Seán Fleming argued that to ask the local authorities now to redouble their efforts, make new proposals or provide extra funding for them to revamp their register, as the minister was proposing, would be a waste of time. Since they have had “all the chances in the world to get it right” and had got it so wrong, he concluded the job should be taken away from them.

The opposition are being selective in holding Dick Roche only to account for this mess. If they were really committed to solving this problem, then the opposition parties would follow up on their private members’ debate last week by putting the state of the electoral register on the agenda of the next meeting of every county or city council in the country.

Better still, they should haul the county or city manager, together with his or her relevant officials, before the council and demand to know the current state of the register in their local authority area and ask them to outline what particular steps are now going to be taken by the local officials to solve the problem before the election.

If those directly responsible for the task cannot be held to political account in the councils, then why leave it at local government level?

The best idea which has emerged during all the recent controversy is the suggestion that the census enumerators should be sent back into the field in the autumn to compile and check the register.

Because of the legal and time restraints, the information collated by these enumerators could be handed over to the local authorities which could still be responsible for publishing the register.

EACH of the 4,400 enumerators employed for the census was responsible for about 340 residences. They have gained invaluable experience and a detailed knowledge of their assigned area.

There were suggestions in news reports last week that although initially enthusiastic about the idea, Mr Roche had run into bureaucratic obstacles, local government inertia and suggestions that the public sector union would have problems with the employment of these part-timers to do the electoral register job.

The minister should cast aside these bureaucratic and turf war considerations and ensure instead that the job is done, and done properly.

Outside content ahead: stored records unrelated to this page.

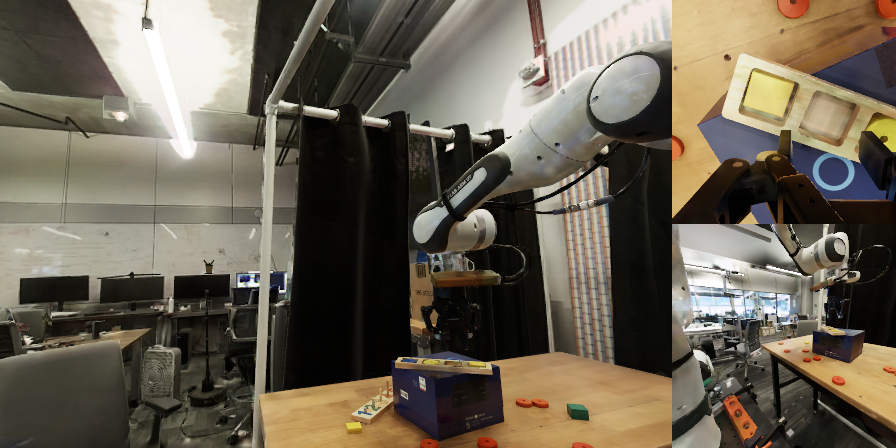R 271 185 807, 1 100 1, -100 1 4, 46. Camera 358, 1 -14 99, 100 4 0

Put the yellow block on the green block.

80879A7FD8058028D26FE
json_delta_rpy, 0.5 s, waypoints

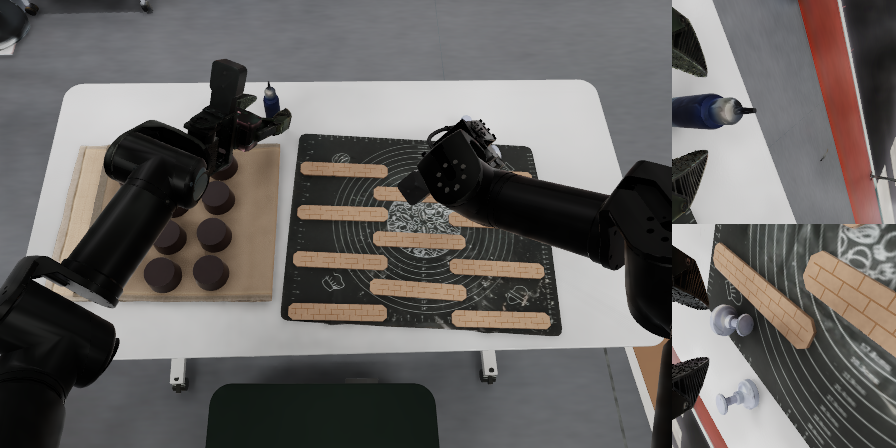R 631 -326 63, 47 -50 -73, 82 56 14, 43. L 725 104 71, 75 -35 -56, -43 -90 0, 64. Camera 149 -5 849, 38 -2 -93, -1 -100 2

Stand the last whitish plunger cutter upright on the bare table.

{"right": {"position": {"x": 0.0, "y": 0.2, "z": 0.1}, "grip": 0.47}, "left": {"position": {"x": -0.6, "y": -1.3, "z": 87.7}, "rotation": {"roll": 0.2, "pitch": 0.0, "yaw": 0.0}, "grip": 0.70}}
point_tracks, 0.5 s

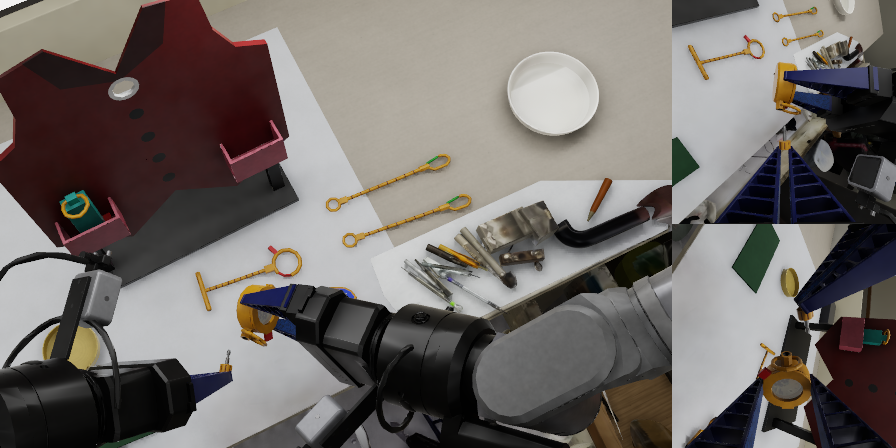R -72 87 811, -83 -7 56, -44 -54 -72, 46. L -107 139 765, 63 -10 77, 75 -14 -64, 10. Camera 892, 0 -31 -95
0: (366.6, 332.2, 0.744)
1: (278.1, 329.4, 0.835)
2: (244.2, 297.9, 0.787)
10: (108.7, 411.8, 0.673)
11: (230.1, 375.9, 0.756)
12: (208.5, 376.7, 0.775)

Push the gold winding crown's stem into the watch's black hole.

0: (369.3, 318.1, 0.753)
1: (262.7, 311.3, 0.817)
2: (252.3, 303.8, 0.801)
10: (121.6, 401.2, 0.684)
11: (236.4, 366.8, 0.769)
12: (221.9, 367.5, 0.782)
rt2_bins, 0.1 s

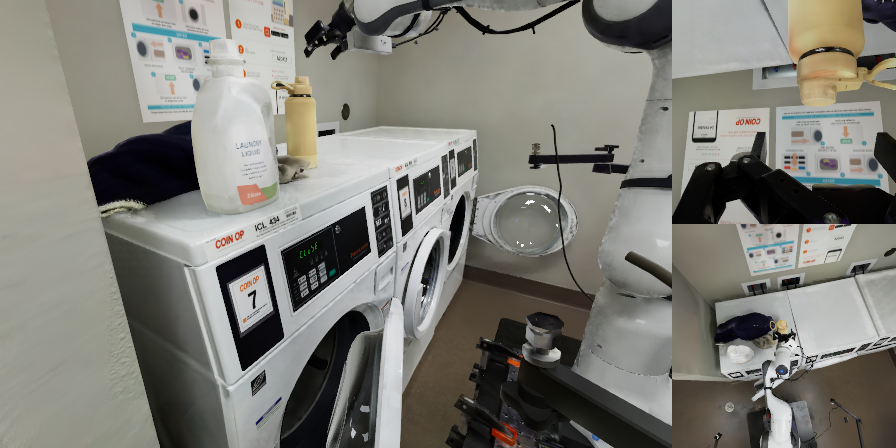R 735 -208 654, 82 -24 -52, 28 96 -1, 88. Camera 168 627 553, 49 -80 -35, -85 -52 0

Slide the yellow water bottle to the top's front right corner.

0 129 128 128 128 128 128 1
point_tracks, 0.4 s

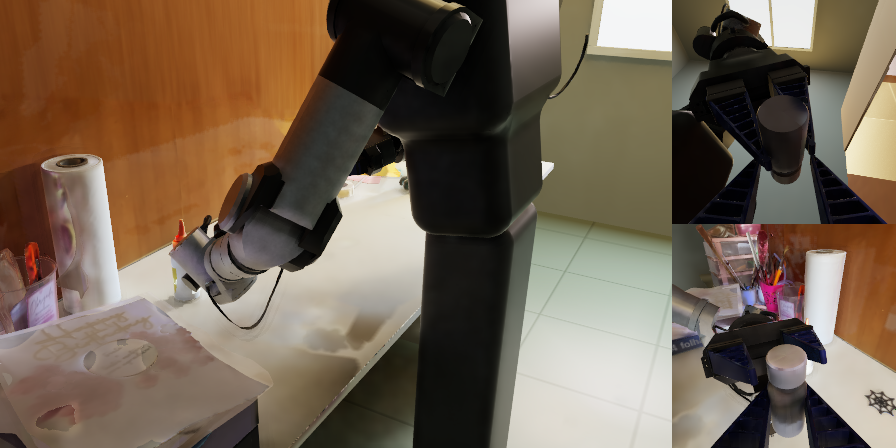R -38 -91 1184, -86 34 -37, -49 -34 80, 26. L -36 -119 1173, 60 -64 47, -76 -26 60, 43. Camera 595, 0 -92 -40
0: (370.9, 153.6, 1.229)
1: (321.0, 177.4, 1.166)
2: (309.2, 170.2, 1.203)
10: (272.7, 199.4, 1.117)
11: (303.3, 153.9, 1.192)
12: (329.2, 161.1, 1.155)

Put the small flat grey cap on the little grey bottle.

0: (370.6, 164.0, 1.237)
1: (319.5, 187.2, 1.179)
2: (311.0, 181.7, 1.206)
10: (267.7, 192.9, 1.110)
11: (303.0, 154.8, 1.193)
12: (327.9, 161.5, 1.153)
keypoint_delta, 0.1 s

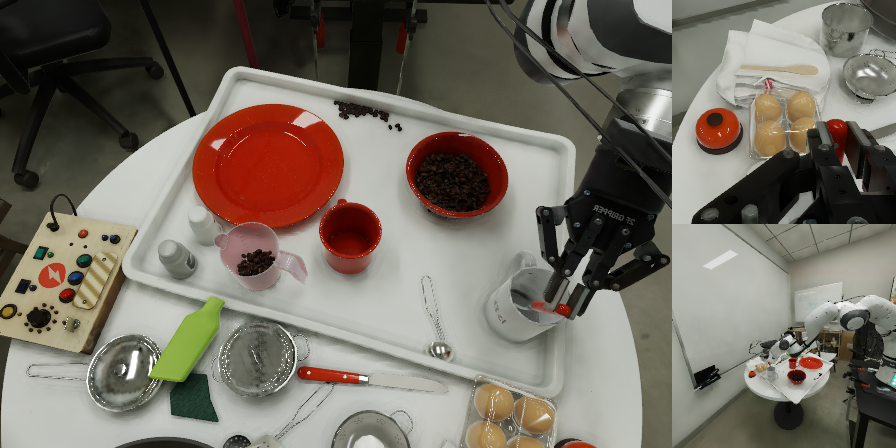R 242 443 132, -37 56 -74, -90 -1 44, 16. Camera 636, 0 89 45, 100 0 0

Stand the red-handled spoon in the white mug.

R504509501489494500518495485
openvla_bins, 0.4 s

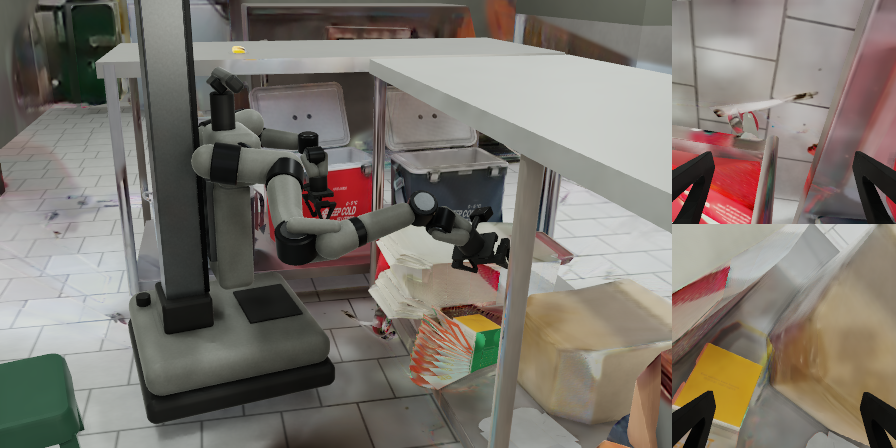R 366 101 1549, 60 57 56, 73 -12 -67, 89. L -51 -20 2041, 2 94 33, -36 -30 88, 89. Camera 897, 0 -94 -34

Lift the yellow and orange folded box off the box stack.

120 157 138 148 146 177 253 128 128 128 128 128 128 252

The best way to ensure this once-off re-collating and check of the register is done effectively is to have it coordinated nationally by the Central Statistics Office. Leaving it to the local authorities again would result in it being as patchy as the current system — it would work in well organised local authorities, but the collation work would continue to be weak in those areas where the local authorities are disorganised.

Even efforts by the Office of Local Government Management to co-ordinate a blitz will find it hard to overcome those gaps. Indeed, the fact that this national office, which advises and assists local management, has now got involved is in itself a recognition that the task cannot safely be left to individual councils.

The long-term solution is a more comprehensive reform of the way we run our elections. Many politicians, including Eamon Gilmore and several Government ministers, have publicly voiced support for setting up an elections commission which would have the full-time job of collating the register, administering our elections, and overseeing compliance with spending and ethics legislation.

This would not be the creation of a new quango, as some have suggested, because it could also subsume many of the responsibilities of the Standards in Public Office Commission, the franchise section of the Department of Environment and perhaps also the ad hoc referenda and electoral boundary commissions.

Concerns about the need for an elections commission to be accountable to the political system for its work could be addressed by subjecting it to the oversight of an Oireachtas committee.

Many politicians and commentators too often parrot a simplistic notion that local government is good and national government is bad. Too many of them are also too quick to blame national government for the failings of local authorities.

Compiling the electoral register is a task almost uniquely suited to national rather than local administration, especially in an era when people increasingly move house across county and city boundaries. The sooner this task is taken off those who have shown they can’t do the job, the better.